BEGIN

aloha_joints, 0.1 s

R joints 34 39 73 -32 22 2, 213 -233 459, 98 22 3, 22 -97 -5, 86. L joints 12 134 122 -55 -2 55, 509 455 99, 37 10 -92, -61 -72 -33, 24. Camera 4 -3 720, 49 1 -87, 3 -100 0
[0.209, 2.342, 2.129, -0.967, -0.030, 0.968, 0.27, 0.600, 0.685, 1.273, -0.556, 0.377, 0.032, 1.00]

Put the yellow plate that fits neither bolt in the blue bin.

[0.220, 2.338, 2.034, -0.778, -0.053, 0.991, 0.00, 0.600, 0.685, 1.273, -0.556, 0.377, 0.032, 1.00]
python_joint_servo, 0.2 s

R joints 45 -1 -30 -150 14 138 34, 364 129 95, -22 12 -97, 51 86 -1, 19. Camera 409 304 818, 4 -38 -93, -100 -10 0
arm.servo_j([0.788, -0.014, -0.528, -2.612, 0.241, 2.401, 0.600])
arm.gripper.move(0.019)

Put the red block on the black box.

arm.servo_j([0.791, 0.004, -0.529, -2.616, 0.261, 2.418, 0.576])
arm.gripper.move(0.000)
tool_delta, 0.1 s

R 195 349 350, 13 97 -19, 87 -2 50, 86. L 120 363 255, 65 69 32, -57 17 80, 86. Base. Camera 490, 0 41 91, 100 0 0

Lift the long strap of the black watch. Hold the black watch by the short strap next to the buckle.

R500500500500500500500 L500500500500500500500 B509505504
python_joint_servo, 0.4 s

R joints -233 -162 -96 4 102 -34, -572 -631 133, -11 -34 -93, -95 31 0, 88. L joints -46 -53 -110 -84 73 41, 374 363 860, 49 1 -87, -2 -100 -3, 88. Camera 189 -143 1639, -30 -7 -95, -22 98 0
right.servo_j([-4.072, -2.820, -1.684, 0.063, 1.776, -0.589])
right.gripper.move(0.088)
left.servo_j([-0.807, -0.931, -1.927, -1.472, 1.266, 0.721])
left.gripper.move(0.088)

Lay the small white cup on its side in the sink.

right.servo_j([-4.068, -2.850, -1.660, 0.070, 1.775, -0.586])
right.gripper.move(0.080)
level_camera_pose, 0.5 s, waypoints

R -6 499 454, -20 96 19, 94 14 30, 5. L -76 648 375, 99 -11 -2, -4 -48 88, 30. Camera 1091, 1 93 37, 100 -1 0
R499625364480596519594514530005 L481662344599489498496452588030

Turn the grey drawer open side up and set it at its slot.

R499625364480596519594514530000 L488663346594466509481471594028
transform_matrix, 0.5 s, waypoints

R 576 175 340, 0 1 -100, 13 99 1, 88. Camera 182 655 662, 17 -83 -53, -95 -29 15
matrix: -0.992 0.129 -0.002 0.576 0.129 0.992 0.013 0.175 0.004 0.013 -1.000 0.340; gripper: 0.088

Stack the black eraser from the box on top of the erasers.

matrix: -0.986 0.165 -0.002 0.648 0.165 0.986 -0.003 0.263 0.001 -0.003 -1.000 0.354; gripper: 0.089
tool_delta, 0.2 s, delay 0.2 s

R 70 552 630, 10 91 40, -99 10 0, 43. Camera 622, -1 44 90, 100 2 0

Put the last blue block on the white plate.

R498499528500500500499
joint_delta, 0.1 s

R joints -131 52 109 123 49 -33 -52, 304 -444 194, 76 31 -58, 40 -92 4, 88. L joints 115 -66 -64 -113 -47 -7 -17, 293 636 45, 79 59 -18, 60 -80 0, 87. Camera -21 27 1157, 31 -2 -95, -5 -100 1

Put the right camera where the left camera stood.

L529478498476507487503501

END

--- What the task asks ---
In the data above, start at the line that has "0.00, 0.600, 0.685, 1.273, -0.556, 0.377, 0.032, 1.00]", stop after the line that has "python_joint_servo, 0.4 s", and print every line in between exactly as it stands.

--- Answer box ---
[0.220, 2.338, 2.034, -0.778, -0.053, 0.991, 0.00, 0.600, 0.685, 1.273, -0.556, 0.377, 0.032, 1.00]
python_joint_servo, 0.2 s

R joints 45 -1 -30 -150 14 138 34, 364 129 95, -22 12 -97, 51 86 -1, 19. Camera 409 304 818, 4 -38 -93, -100 -10 0
arm.servo_j([0.788, -0.014, -0.528, -2.612, 0.241, 2.401, 0.600])
arm.gripper.move(0.019)

Put the red block on the black box.

arm.servo_j([0.791, 0.004, -0.529, -2.616, 0.261, 2.418, 0.576])
arm.gripper.move(0.000)
tool_delta, 0.1 s

R 195 349 350, 13 97 -19, 87 -2 50, 86. L 120 363 255, 65 69 32, -57 17 80, 86. Base. Camera 490, 0 41 91, 100 0 0

Lift the long strap of the black watch. Hold the black watch by the short strap next to the buckle.

R500500500500500500500 L500500500500500500500 B509505504
python_joint_servo, 0.4 s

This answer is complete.